His mother was a woman of sterling piety, and in childhood, he had been subject to religious impressions. In early childhood, however, he was thrown into the society of deists, whose influence was the stronger from the fact that they were mostly good citizens and men of humane and benevolent disposition. Living, as they did, in the midst of Christian institutions, their characters had been to some extent molded by their surroundings. For the excellencies which won them respect and confidence they were indebted to the Bible; and yet these good gifts were so perverted as to exert an influence against the word of God. By association with these men, Miller was led to adopt their sentiments. The current interpretations of Scripture presented difficulties which seemed to him insurmountable; yet his new belief, while setting aside the Bible, offered nothing better to take its place, and he remained far from satisfied. He continued to hold these views, however, for about twelve years. But at the age of thirty-four the Holy Spirit impressed his heart with a sense of his condition as a sinner. He found in his former belief no assurance of happiness beyond the grave. The future was dark and gloomy. Referring afterward to his feelings at this time, he said:

"Annihilation was a cold and chilling thought, and accountability was sure destruction to all. The heavens were as brass over my head, and the earth as iron under my feet. Eternity--what was it? And death--why was it? The more I reasoned, the further I was from demonstration. The more I thought, the more scattered were my conclusions. I tried to stop thinking, but my thoughts would not be controlled. I was truly wretched, but did not understand the cause. I murmured and complained, but knew not of whom. I knew that there was a wrong, but knew not how or where to find the right. I mourned, but without hope."
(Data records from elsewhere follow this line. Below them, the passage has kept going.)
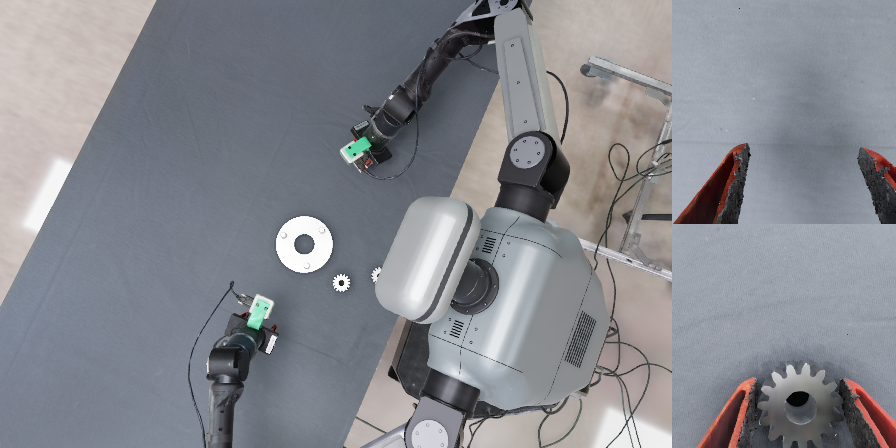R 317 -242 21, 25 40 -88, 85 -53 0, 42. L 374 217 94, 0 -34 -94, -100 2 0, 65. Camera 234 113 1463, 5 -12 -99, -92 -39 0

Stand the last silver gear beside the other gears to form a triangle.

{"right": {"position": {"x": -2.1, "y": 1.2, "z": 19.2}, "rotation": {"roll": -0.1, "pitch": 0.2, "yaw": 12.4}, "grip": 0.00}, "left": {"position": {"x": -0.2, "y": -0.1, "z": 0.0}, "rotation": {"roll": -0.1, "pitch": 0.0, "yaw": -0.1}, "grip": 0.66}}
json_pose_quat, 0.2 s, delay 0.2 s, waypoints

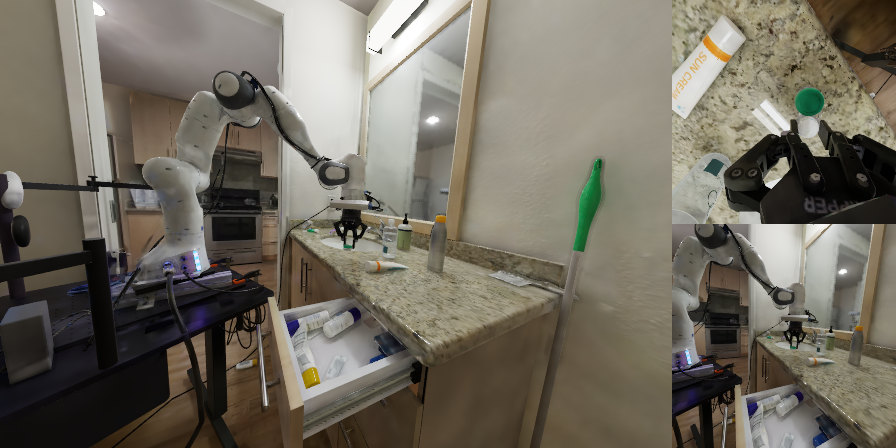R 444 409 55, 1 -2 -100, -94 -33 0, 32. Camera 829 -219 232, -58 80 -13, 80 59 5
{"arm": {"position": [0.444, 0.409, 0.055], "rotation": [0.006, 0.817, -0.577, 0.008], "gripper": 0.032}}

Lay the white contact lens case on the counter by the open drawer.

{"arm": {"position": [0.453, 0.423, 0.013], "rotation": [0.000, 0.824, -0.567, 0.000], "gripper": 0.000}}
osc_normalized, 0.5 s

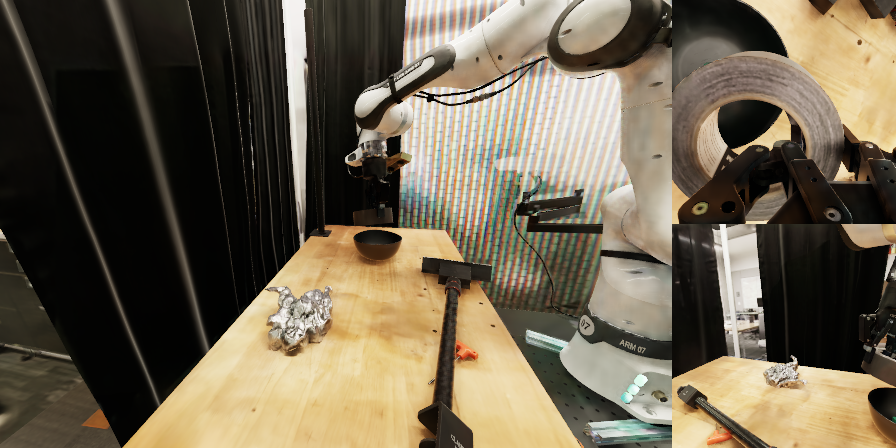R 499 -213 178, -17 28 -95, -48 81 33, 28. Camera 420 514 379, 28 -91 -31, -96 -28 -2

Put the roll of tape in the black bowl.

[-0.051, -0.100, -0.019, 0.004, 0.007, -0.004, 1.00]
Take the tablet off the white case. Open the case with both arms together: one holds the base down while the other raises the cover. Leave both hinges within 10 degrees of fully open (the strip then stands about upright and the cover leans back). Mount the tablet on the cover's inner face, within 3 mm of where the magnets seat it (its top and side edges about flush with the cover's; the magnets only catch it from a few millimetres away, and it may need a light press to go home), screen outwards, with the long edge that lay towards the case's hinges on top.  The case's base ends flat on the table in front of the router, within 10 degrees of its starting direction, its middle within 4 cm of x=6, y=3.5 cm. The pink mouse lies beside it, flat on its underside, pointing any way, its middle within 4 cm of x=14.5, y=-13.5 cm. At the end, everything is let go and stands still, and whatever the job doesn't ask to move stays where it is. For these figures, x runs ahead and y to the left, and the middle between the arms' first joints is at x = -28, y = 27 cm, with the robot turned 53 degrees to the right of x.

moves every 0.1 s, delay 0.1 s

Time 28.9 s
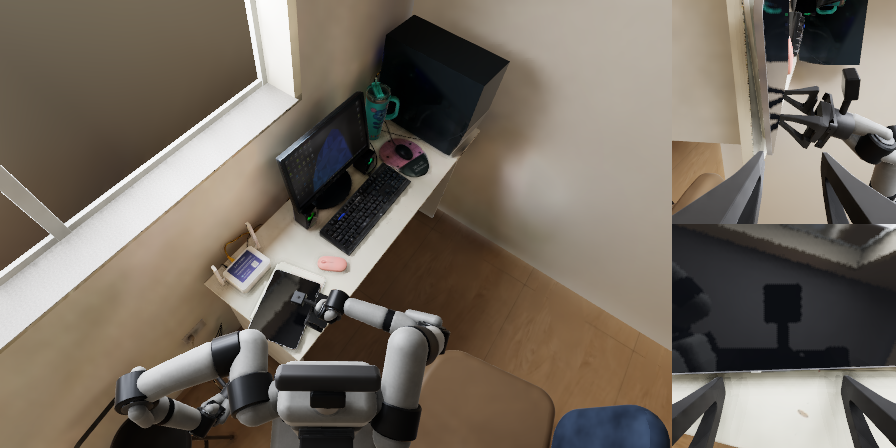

In this state he continued for some months. "Suddenly," he says, "the character of a Saviour was vividly impressed upon my mind. It seemed that there might be a being so good and compassionate as to himself atone for our transgressions, and thereby save us from suffering the penalty of sin. I immediately felt how lovely such a being must be, and imagined that I could cast myself into the arms of, and trust in the mercy of, such a one. But the question arose, How can it be proved that such a being does exist? Aside from the Bible, I found that I could get no evidence of the existence of such a Saviour, or even of a future state. . . .

"I saw that the Bible did bring to view just such a Saviour as I needed; and I was perplexed to find how an uninspired book should develop principles so perfectly adapted to the wants of a fallen world. I was constrained to admit that the Scriptures must be a revelation from God. They became my delight; and in Jesus I found a friend. The Saviour became to me the chiefest among ten thousand; and the Scriptures, which before were dark and contradictory, now became the lamp to my feet and light to my path. My mind became settled and satisfied. I found the Lord God to be a Rock in the midst of the ocean of life. The Bible now became my chief study, and I can truly say, I searched it with great delight. I found the half was never told me. I wondered why I had not seen its beauty and glory before, and marveled that I could have ever rejected it. I found everything revealed that my heart could desire, and a remedy for every disease of the soul. I lost all taste for other reading, and applied my heart to get wisdom from God."--S. Bliss, Memoirs of Wm. Miller, pages 65-67.